Elle ne s'en cache pas, au contraire elle le revendique, pour son premier film, Hafsia Herzi est dans la lignée du cinéma de Kechiche, moins sulfureux, moins audacieux aussi mais plus subtil et peut-être plus touchant.
On retrouve cette fascination pour le corps (féminin et masculin) qui sera filmé frontalement mais pas crûment, la caméra étant au plus près des formes sans pour autant nous mettre en position de voyeurisme. Il n'y a qu'à voir cette scène où Lila (Hafsia herself) pose pour Anthony Bajon (La Prière), le même qui lui apprendra ce que signifie le titre de son film: ce moment est un poème dédié au corps. Par ailleurs, il y aura des culs qui twerkent, du sexe bien sûr mais finalement très peu de nudité car ce qui intéresse Hafsia, ce n'est pas l'acte lui-même mais le jeu de séduction qui y amène. Et c'est là que le film est à son meilleur. La mise en scène va par exemple magnifiquement montrer le désir dans sa manière de filmer un échange de regards. Car c'est bien sur les visages que va s'attarder principalement la caméra et on l'en remercie tant les comédien(nes) sont radieux(ses), Hafsia Herzi en tête dans le rôle principal. Toujours à la limite de l'improvisation, ils bénéficient d'une grande liberté de jeu (l'expérience de "La Graine et le Mulet" n'a pas été oubliée) et offrent de grandes prestations rafraîchissantes.

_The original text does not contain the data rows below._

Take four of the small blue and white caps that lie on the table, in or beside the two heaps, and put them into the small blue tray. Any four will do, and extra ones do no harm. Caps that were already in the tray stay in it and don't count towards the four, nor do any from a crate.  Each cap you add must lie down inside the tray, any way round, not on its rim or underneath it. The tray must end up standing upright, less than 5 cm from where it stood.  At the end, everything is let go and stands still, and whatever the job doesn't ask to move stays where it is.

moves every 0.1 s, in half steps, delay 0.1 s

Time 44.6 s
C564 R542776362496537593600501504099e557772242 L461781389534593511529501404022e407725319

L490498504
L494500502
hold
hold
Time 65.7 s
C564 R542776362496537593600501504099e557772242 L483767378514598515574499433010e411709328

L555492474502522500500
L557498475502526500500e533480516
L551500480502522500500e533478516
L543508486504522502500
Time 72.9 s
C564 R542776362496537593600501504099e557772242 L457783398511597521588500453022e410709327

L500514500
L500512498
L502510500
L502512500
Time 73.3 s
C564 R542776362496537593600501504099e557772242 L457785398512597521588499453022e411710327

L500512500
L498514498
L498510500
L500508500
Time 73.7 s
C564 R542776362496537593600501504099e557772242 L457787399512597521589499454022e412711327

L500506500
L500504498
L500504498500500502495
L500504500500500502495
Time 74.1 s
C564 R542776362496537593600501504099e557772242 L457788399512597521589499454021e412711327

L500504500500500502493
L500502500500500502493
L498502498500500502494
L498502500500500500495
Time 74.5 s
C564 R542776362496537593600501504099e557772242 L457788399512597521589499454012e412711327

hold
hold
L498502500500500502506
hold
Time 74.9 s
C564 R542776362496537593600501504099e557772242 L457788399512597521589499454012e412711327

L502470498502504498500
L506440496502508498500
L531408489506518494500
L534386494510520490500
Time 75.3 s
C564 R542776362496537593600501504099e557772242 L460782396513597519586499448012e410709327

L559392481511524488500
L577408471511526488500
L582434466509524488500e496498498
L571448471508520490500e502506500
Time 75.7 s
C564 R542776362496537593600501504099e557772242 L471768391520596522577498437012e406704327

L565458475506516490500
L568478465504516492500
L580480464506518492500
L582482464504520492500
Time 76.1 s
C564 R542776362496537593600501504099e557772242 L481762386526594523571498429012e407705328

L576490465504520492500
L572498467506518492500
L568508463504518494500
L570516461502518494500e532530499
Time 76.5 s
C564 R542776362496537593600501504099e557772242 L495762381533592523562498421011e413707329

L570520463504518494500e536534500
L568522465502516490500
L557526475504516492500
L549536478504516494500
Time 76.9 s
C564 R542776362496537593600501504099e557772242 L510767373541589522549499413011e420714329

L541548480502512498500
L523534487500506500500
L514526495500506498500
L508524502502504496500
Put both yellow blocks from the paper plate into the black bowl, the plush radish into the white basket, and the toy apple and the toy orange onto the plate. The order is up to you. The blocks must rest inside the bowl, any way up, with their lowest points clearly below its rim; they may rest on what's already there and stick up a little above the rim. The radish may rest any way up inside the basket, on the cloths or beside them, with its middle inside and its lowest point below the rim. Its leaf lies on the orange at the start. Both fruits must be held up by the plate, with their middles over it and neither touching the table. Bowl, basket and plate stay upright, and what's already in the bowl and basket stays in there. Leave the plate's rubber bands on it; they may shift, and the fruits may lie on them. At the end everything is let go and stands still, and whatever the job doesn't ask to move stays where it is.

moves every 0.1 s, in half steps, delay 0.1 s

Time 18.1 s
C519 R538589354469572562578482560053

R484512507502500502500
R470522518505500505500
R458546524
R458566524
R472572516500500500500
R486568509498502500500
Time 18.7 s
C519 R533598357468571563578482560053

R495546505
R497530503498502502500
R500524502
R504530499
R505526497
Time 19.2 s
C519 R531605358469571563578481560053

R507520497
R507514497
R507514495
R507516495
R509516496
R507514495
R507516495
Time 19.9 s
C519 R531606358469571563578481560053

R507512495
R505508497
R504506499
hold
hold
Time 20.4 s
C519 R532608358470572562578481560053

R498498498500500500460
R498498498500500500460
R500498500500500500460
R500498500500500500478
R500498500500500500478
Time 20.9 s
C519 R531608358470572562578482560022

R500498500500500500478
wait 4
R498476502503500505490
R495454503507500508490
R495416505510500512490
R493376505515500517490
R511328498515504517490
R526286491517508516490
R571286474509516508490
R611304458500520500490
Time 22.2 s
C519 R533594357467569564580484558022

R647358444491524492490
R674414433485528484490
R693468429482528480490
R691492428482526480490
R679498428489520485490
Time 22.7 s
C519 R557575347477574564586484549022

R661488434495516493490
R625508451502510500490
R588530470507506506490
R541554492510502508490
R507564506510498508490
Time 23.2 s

Le film est monté en épisodes de vie étalés sur une courte période et aura deux fils rouges davantage qu'une véritable intrigue: le sortir d'une relation toxique avec un ex (formidable Jérémie Laheurte, déjà vu en petit ami dans La Vie d'Adèle) qui ne cessera de la hanter tout le long du film et ses tentatives plus ou moins heureuses, drôles ou pathétiques de retrouver l'amour ou ce qui s'en rapproche un tant soit peu. Ce parti pris narratif permet d'alterner les scènes dramatiques et pesantes avec des scènes comiques plus légères, ce qui apporte un ton singulier et fort appréciable à l'ensemble: homogène mais continuellement en rupture, la vie avec ses hauts et ses bas. Il se montre cependant quelquefois bancal et certaines ellipses font l'impasse sur des informations utiles à la compréhensions de certains actes de Lila. On est sur un premier film, qui comporte fatalement quelques faiblesses: des scènes superflues, jurant avec la subtilité à laquelle on était habitué et quelques longueurs par-ci par là. Ces défauts ne sont toutefois pas préjudiciables à mon sens et participent à faire de ce film un objet vivant et frais.
Il y a une sincérité touchante dans ce film tourné avec trois fois rien (et avec pourtant un bon rendu technique) qui fait plaisir à voir au milieu du paysage cinématographique français ne serai-ce que pour son casting que j'ai à peine évoqué et qui mérite un amour.